Prólogo
Hace 200 años...
No podía estar muerta. No lo creería, pero sus ojos miraban más allá de él hacia el más allá, fríos y sin vida. Su cuerpo estaba inerte mientras él se arrodillaba y la levantaba en sus brazos. A lo lejos, los escuchaba, esos humanos, gritando.
—¡Envía a esos demonios de vuelta al infierno de donde pertenecen!
El olor a ceniza y sangre llenaba el cielo oscuro, pero todo era un pensamiento secundario. La Guerra Santa de los humanos contra los vampiros, su papa y su miedo no significaban nada para él. No sin ella. Los días de derramamiento de sangre y terror se desvanecían ante la vista de su rostro pálido, teñido de azul.
No podía haberse ido. No podía haberlo dejado en este mundo para persistir sin ella.
—Mírame —susurró, acariciando su rostro—. Mírame y di algo.
Su mandíbula temblaba y sus ojos ardían mientras ella no hacía ninguna de las dos cosas. Habían jurado estar juntos para siempre, pero ella no se movía.
Lentamente, bajó la mirada hacia su pecho, donde el brillo de la plata, aún quemando sus entrañas, captó su atención, convirtiendo su sangre en ceniza y chispas de luz. Su sangre empapaba la tela negra de su túnica mientras la levantaba contra su pecho. La cruz quemaba contra su esternón, pero apenas la sentía mientras su corazón se volvía duro y frío. El frío encendió una furia ardiente que comenzó a hervir en sus venas.
Su poder se agitaba y menguaba. La piel de su rostro picaba mientras sentía que las heridas comenzaban a sanar. Los humanos clamando por más sangre y más muerte resonaban en él. Ellos habían comenzado esto. Ellos habían llamado a la muerte.
Así que se la daría.
—Los mataré a todos —dijo mientras sus mejillas se calentaban con lágrimas y sus alas se extendían como una gran sombra a su alrededor—. Su sangre empapará la tierra.
—¡Mátenlos a todos! —gritó un humano cerca.
Bajó su cuerpo al suelo y presionó un último beso en sus labios fríos.
—Te veré de nuevo —dijo mientras se ponía de pie.
No sería hoy ni mañana, pero algún día en el futuro lejano, cuando un humano u otro vampiro fuera lo suficientemente poderoso para derribarlo. Se giró y sus ojos se enfocaron en el grupo de humanos cercanos.
Se ahogarían en su propia sangre. Extendió sus alas y las desplegó, dejándose elevar en el aire. Se detuvieron, mirándolo hacia arriba. Sintió las plumas de sus alas ondular y comenzar a volverse negras con su furia.
—¿Ángel? —jadeó uno de ellos.
—¡Eso no es un ángel! —gritó alguien más—. ¡Maten—
Se lanzó hacia abajo, agarrando al hombre y arrancándole la garganta. Bebió el líquido caliente y abundante con avidez, drenando su cuerpo. La sangre alimentaba el fuego en él.
A lo lejos, escuchó a alguien gritar, una repetición inhumana y rugiente de esa palabra. Los humanos se convirtieron en fuentes de sangre. Despedazados y ahogándose en su sangre.

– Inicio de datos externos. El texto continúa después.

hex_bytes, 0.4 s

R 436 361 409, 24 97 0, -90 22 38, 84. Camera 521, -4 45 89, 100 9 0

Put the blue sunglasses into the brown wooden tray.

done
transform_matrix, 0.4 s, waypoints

Blandieron sus espadas por última vez mientras él los rompía y quebraba sus escudos.
—¡Matar! —chilló la voz, sacudiendo el aire con su furia—. ¡Matar! ¡Matar! ¡Matar!

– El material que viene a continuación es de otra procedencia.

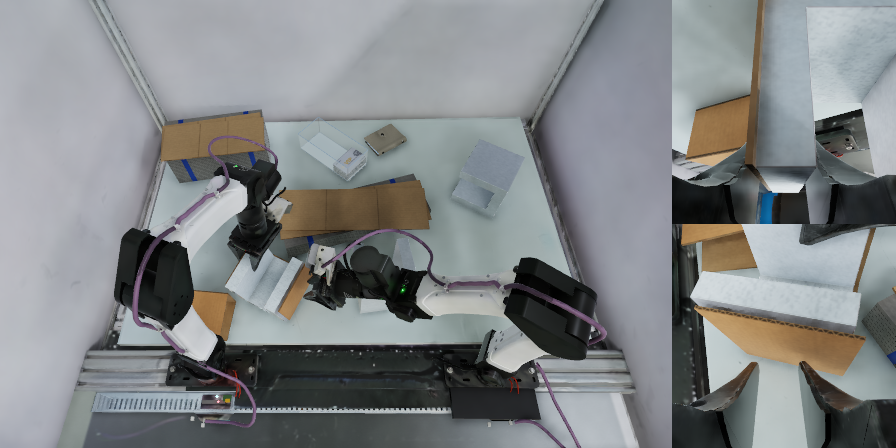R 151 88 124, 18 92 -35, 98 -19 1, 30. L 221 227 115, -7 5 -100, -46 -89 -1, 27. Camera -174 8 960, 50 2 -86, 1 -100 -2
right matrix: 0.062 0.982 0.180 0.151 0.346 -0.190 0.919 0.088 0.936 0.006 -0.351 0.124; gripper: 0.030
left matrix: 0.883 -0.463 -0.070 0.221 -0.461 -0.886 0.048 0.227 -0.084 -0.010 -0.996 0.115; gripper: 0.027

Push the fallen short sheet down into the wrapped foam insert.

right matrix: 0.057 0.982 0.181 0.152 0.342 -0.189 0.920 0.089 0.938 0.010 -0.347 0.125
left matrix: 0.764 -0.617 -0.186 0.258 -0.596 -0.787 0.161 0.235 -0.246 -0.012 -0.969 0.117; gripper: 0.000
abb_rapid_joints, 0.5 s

Los soldados humanos agarraron sus cruces y temblaron ante él. Rompió sus defensas y arrasó el campo de batalla. No fue hasta que la sangre fluía como un río a través de las trincheras en el suelo que se dio cuenta de que él había sido el que estaba gritando. Flotaba sobre el campo de batalla ensangrentado y no sentía nada más que furia.
¿Dónde habían ido todos? ¿Su loco y febril deseo de matar? ¿No había más humanos para despedazar? No había sido suficiente, considerando los gritos de guerra del papa. ¿Eran todas las fuerzas que podía enviar al mundo de los vampiros?

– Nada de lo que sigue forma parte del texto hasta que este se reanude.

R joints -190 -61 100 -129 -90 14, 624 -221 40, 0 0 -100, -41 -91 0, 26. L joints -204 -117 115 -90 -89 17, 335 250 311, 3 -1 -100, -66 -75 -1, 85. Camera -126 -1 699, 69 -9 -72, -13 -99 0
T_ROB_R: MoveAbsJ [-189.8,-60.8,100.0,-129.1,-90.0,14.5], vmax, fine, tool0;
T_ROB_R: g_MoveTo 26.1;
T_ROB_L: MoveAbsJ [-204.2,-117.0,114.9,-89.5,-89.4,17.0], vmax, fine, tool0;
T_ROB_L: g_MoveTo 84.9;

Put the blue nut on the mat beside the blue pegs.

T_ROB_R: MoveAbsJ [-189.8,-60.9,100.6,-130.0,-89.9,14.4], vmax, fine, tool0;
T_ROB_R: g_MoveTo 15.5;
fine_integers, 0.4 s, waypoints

El viento olía a sangre en descomposición de humanos y vampiros. Cientos, si no miles de vidas se habían perdido en este campo de batalla, y a lo lejos, vio la puerta que los humanos habían rasgado en el mundo de los vampiros, su santuario subterráneo, comenzar a cerrarse. Voló hacia ella mientras se sellaba, dejando atrás miles de cuerpos. Golpeó su puño contra la piedra.
Tembló bajo la fuerza, pero la puerta estaba cerrada. La guerra había terminado, pero el odio aún ardía en él. Simplemente usaría las otras puertas para vengarse de los humanos desde arriba.
Hoy en día...
—¡Por favor! —gritó la mujer, tratando de escapar de él. Habían pasado décadas desde que un humano tenía suficiente conocimiento y valor para intentar escapar de él. Esta era débil y solo un poco más patética que todos los demás—. Por favor, no hice nada. Soy inocente.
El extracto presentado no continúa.